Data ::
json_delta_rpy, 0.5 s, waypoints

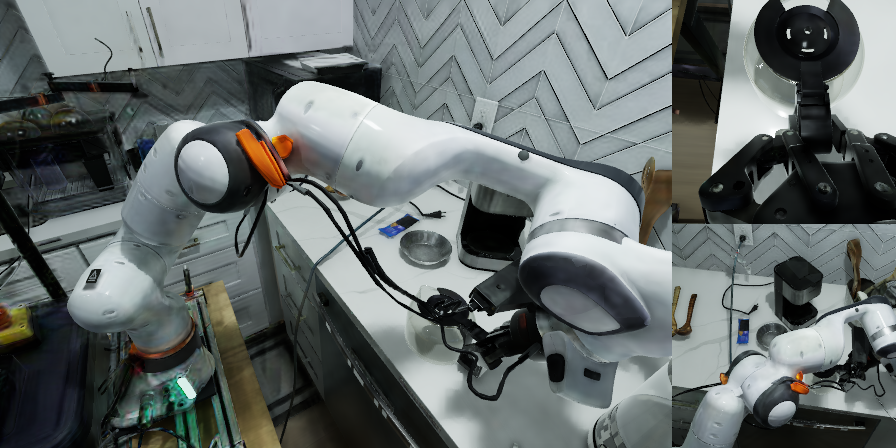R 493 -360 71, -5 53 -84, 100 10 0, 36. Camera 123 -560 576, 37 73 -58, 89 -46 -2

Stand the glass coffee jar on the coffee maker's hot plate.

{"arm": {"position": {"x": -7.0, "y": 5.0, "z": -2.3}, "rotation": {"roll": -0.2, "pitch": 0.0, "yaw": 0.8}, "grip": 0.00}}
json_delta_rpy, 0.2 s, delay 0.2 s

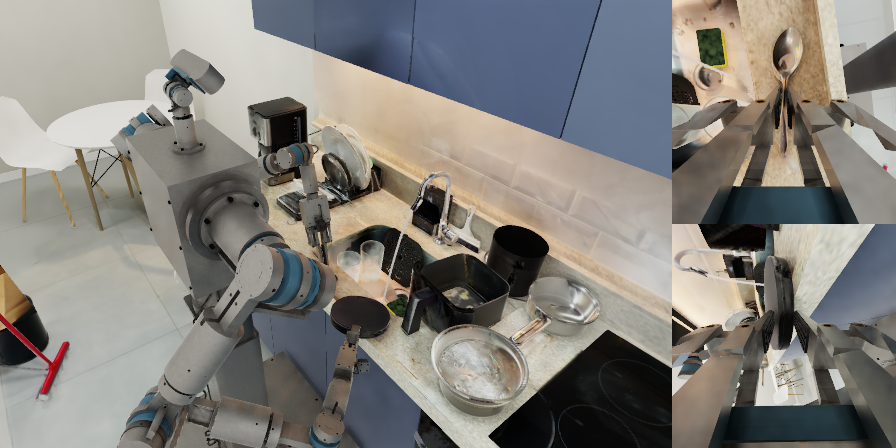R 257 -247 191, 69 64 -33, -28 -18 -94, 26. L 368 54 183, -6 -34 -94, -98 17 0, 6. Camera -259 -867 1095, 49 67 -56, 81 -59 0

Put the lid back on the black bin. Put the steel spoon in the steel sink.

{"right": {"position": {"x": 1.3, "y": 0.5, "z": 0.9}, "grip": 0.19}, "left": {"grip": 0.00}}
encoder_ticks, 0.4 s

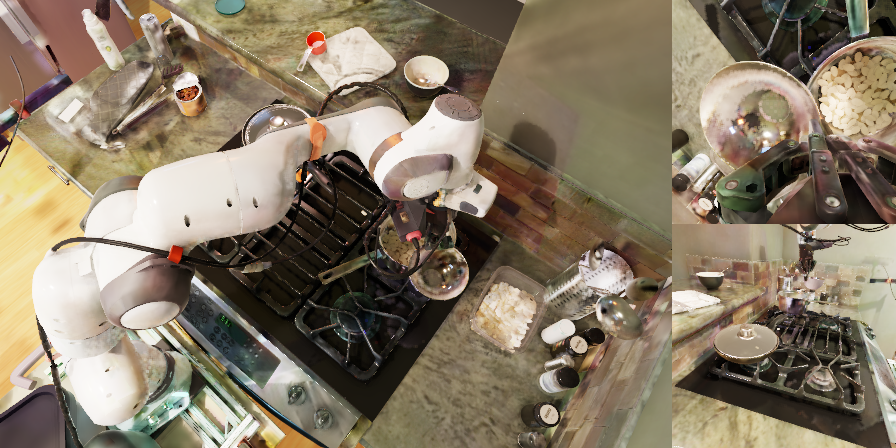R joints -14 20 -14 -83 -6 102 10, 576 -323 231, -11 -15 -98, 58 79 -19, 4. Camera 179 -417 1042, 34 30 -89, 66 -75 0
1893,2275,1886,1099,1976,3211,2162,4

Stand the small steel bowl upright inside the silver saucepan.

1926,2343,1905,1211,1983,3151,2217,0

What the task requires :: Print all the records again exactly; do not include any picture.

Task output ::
json_delta_rpy, 0.5 s, waypoints

R 493 -360 71, -5 53 -84, 100 10 0, 36. Camera 123 -560 576, 37 73 -58, 89 -46 -2

Stand the glass coffee jar on the coffee maker's hot plate.

{"arm": {"position": {"x": -7.0, "y": 5.0, "z": -2.3}, "rotation": {"roll": -0.2, "pitch": 0.0, "yaw": 0.8}, "grip": 0.00}}
json_delta_rpy, 0.2 s, delay 0.2 s

R 257 -247 191, 69 64 -33, -28 -18 -94, 26. L 368 54 183, -6 -34 -94, -98 17 0, 6. Camera -259 -867 1095, 49 67 -56, 81 -59 0

Put the lid back on the black bin. Put the steel spoon in the steel sink.

{"right": {"position": {"x": 1.3, "y": 0.5, "z": 0.9}, "grip": 0.19}, "left": {"grip": 0.00}}
encoder_ticks, 0.4 s

R joints -14 20 -14 -83 -6 102 10, 576 -323 231, -11 -15 -98, 58 79 -19, 4. Camera 179 -417 1042, 34 30 -89, 66 -75 0
1893,2275,1886,1099,1976,3211,2162,4

Stand the small steel bowl upright inside the silver saucepan.

1926,2343,1905,1211,1983,3151,2217,0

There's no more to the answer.